The second factor is the placebo effect. In general, new medical treatments generate stronger placebo responses from patients. Everyone is excited; the breakthrough is celebrated; the intervention seems full of potential. But then, as the hype gives way to reality, the placebo effect starts to fade. This phenomenon has been used to explain the diminished potency of various pharmaceuticals, from atypical antipsychotics to anti-depressants. Because we are less likely to believe in the effectiveness of these pills, they actually become less effective. Our skepticism turns into a self-fulfilling prophecy.
Johnsen and Friborg speculate that a similar trend might also apply to CBT:
“In the initial phase of the cognitive era, CBT was frequently portrayed as the gold standard for the treatment of many disorders.

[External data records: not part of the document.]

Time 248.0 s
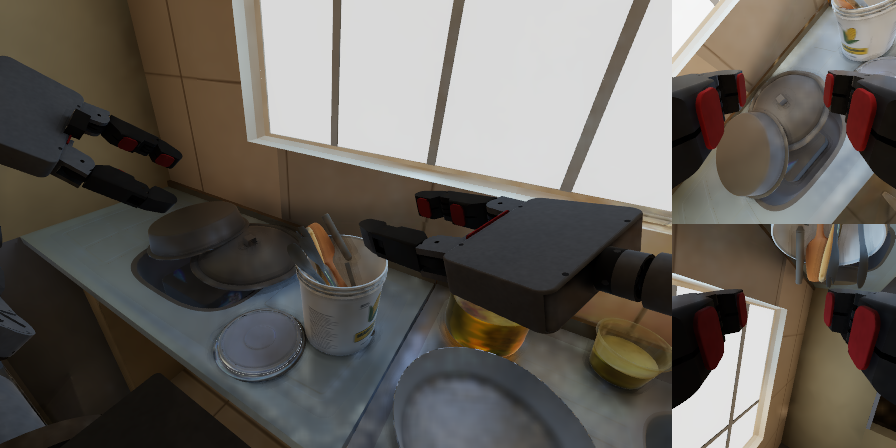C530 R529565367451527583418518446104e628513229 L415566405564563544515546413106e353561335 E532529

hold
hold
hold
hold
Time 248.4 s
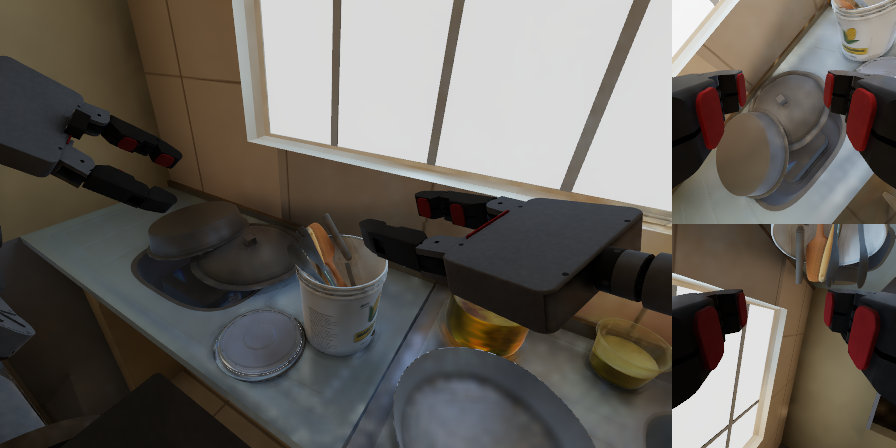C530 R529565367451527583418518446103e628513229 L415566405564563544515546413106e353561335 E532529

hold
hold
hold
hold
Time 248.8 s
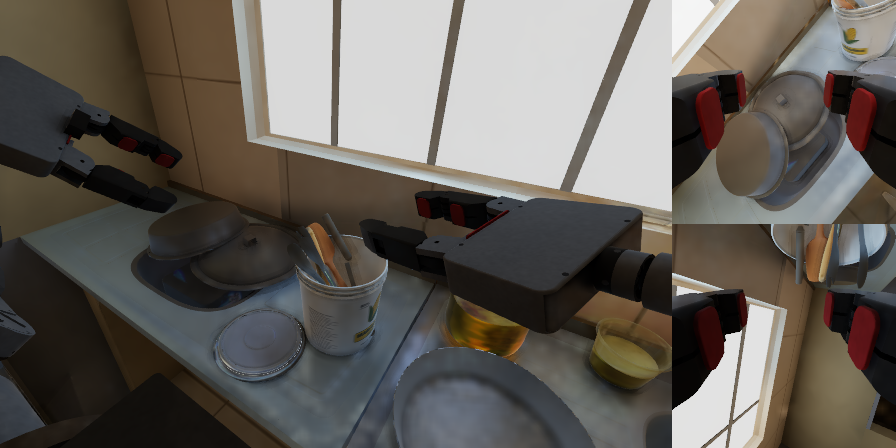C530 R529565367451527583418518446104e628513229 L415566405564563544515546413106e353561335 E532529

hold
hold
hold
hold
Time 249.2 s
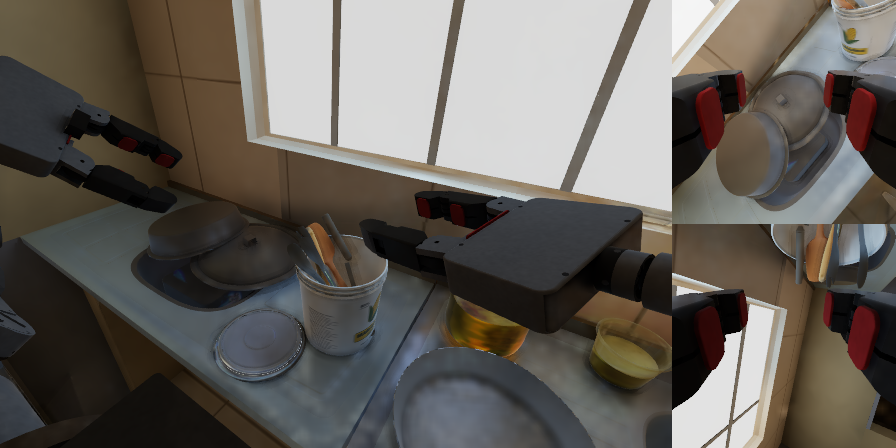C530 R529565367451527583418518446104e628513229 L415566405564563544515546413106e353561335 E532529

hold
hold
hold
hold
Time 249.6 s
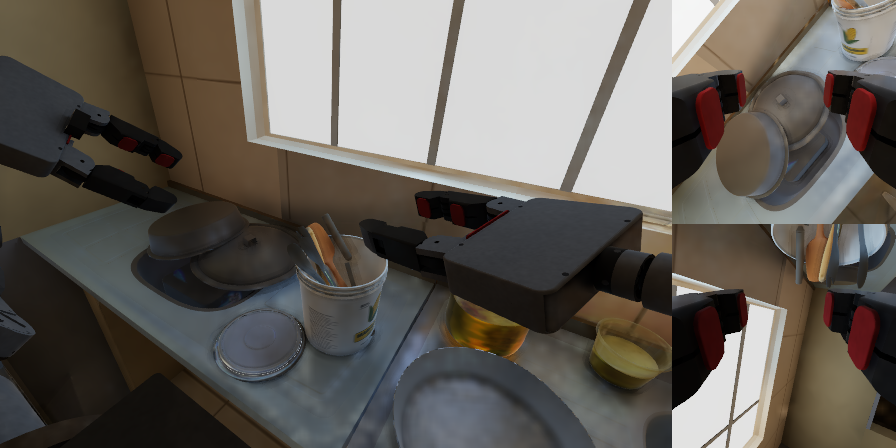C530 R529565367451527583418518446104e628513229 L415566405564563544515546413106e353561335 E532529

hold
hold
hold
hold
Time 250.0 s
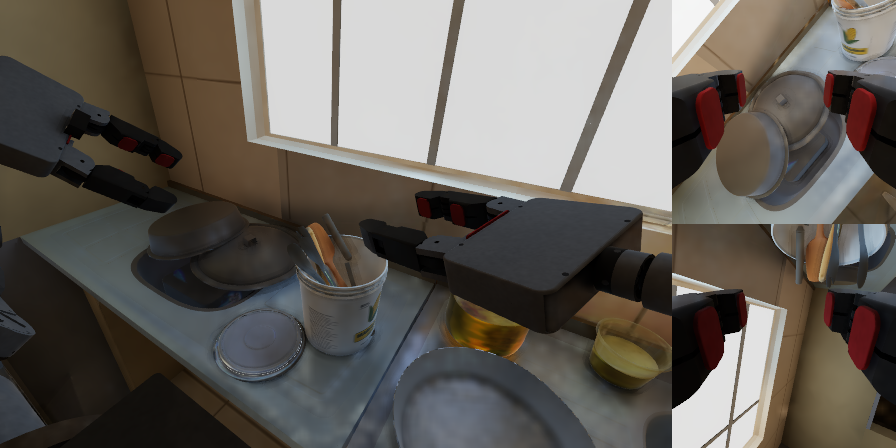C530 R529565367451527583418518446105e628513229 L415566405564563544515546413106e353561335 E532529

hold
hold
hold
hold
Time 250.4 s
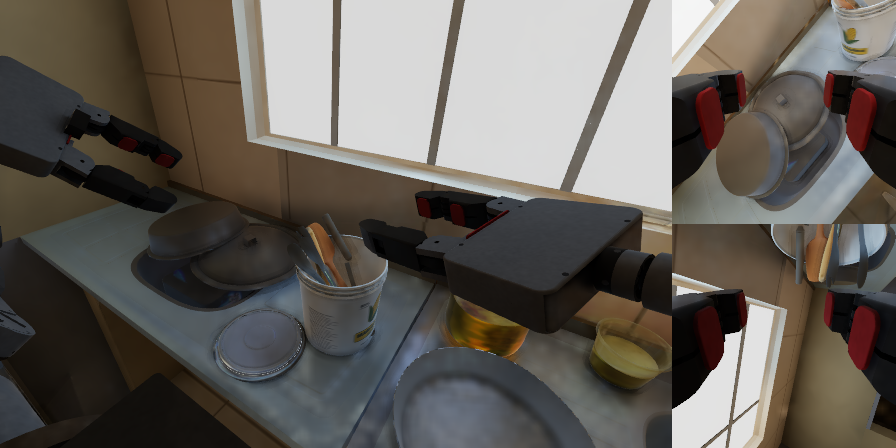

In recent times, however, an increasing number of studies have not found this method to be superior to other techniques. Coupled with the increasing availability of information to the public, including the internet, it is not inconceivable that patients’ hope and faith in the efficacy of CBT has decreased somewhat…Moreover, whether widespread knowledge of the present results might worsen the situation remains an open question.”
It’s an unusually meta note for a scientific paper, as Johnsen and Friborg realize that their discovery might influence the very facts they describe. After all, if patients believe that CBT is no longer the "gold standard" then its decline will accelerate. And so we are stuck with a paradox: we cannot study the power of mental health treatments without impacting future results. Belief is part of the cure.
Johnsen, Tom J., and Oddgeir Friborg. "The Effects of Cognitive Behavioral Therapy as an Anti-Depressive Treatment is Falling: A Meta-Analysis." Psychological Bulletin (2015).